I'm considering the best way to store circa 3 million files, most of which will be just over 1k, that are accessed by virtual mahines. This will be a low-write high-read dataset. The VMs are on VMWare ESX datastores that are on NetApp storage and accessed over NFS. My alternatives are to either store all the small files in a VMDK (on a filesystem with 1k block size), or put them on a dedicated NetApp volume accessed directly by the VM over NFS.
With WAFL using 4k blocks, there will be some overhead on both storage size and read speed if accessed directly, but presumably there'll be the same overhead if they're in a VMDK. Are there any NetApp recommendations for how to best handle this type of dataset?

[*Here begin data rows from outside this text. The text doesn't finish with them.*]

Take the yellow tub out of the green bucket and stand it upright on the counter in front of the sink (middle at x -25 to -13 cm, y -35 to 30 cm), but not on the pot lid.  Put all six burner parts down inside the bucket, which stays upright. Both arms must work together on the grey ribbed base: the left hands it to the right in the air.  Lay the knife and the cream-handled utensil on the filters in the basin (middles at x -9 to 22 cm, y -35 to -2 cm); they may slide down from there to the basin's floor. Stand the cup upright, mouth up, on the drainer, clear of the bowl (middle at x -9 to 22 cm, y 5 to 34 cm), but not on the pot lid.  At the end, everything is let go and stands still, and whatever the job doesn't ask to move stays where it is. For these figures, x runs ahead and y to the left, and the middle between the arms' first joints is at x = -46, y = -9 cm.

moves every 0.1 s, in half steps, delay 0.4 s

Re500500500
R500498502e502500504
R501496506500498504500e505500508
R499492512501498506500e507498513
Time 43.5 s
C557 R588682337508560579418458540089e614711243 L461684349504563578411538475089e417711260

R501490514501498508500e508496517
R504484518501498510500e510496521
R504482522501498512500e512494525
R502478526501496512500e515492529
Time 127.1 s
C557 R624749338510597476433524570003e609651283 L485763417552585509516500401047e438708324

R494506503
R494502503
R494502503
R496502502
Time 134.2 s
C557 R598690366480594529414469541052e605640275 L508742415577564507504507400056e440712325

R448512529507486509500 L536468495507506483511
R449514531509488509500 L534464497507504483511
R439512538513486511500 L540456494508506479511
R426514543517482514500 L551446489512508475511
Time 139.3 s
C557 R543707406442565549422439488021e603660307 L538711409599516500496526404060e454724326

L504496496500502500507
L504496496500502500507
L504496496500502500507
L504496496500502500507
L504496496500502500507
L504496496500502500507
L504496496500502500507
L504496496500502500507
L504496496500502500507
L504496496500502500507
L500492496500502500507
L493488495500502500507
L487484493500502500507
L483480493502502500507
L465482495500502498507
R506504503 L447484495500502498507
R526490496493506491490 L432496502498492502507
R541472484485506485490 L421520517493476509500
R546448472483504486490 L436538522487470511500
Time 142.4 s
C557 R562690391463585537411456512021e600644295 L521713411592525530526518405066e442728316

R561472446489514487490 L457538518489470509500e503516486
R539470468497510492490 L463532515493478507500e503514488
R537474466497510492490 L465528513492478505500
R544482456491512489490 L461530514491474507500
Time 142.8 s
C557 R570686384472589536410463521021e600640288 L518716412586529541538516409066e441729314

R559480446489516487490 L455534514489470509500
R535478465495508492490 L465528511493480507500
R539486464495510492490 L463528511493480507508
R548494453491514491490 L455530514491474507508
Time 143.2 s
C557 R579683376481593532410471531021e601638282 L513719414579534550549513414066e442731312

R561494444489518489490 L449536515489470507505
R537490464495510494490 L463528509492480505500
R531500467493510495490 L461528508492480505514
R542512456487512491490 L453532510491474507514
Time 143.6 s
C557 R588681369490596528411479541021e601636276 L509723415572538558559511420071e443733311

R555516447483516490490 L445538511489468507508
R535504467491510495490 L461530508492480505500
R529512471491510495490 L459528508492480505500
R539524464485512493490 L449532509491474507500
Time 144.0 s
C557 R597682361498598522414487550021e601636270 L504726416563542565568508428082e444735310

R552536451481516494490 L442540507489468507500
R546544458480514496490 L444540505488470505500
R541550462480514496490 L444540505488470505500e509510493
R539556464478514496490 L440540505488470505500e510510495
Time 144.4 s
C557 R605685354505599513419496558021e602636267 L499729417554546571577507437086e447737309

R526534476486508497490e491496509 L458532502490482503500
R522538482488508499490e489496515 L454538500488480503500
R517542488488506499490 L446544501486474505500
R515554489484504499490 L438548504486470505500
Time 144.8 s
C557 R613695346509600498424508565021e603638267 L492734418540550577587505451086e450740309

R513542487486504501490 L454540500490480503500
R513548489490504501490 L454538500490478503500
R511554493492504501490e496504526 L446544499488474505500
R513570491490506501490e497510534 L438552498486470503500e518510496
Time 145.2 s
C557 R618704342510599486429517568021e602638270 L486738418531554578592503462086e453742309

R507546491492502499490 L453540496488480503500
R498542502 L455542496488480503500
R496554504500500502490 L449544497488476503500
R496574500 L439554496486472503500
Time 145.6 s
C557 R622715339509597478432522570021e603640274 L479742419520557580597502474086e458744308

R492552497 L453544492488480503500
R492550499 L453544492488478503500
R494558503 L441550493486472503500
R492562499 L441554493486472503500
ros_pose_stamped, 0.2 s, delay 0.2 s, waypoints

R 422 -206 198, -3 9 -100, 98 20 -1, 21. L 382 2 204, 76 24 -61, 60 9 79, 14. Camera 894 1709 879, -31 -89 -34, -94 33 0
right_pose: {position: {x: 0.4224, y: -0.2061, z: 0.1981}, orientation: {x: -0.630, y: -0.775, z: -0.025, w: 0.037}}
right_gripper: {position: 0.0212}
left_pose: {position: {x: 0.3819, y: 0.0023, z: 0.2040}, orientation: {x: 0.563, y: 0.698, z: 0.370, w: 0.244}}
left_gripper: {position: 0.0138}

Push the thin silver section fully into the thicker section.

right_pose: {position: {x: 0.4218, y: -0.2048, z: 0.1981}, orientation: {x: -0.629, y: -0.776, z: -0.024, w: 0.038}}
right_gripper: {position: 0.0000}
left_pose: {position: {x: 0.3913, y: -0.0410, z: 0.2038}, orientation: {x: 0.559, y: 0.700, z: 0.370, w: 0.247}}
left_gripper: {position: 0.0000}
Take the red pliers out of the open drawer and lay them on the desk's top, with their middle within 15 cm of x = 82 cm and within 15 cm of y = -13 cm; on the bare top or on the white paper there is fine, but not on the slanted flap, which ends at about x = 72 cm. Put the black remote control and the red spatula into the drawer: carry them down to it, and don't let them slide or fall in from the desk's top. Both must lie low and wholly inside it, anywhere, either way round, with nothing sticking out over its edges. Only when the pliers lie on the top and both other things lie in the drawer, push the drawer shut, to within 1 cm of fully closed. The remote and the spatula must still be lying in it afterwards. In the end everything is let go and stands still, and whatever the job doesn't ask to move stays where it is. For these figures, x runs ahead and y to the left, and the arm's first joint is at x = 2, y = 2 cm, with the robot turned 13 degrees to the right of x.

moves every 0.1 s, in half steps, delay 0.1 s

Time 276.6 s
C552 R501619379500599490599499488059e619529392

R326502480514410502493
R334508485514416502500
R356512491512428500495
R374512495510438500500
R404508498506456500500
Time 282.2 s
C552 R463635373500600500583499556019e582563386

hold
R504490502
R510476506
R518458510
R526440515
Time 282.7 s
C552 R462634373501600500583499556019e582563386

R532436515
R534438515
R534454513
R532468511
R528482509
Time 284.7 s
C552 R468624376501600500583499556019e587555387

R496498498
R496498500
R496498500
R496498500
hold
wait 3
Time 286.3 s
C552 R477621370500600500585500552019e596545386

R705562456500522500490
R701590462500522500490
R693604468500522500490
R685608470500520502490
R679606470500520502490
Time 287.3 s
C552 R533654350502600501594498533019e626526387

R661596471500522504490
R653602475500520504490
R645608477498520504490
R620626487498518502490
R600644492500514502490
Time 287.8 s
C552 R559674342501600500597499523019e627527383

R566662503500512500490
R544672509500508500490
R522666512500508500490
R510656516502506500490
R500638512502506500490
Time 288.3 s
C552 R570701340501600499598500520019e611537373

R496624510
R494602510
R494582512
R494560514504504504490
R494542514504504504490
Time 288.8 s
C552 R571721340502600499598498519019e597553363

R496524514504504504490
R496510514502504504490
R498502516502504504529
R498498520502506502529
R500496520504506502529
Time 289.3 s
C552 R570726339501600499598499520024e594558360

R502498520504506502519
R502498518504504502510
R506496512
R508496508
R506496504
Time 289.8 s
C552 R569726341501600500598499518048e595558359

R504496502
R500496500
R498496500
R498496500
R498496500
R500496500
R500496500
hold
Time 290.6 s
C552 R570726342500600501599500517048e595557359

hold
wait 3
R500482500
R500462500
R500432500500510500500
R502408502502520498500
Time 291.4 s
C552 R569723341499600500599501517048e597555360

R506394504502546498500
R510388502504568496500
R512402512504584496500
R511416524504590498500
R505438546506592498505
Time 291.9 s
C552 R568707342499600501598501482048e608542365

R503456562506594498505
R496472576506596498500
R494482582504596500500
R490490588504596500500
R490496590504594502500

Thanks in advance for any advice ....
2012-09-06 06:17 AM
Hi, thanks for responding. The existing dataset is flat, but there is a natural split of the data into 10 "layers" (equally-sized, I'm told), so yes this could be reduced to e.g 10 x 300,000-files instead of 1 x 3 million files if I could justify it in performance terms.
2012-09-06 06:37 AM
Are humans accessing the files, or is a software program accessing them? It sounds like you have some discretion. If it is a program, you may want to have more than 10 files – you may want to have a matrix of directories (i.e directories AA through 00 = 1296 folders, so for 3million files , 2314 files per), if your program can look up the location in an index.
I am not a high file count expert – I just have some familiarity with the problem domain from previous lifetimes where NTFS was my file system.
NetApp has a TR-3537 – Best Practices for High File Count environments , but it appears to be a NDA only document (not a committee I was on ;-) ). Your NetApp account team should be able to facilitate the steps to get you this document.
2012-09-06 07:26 AM
Thank you Matt, much appreciated. The files will exclusively be accessed by web servers, not humans. I may have some influence on the directory structure, but would prefer to kkep it simple from an application perspective.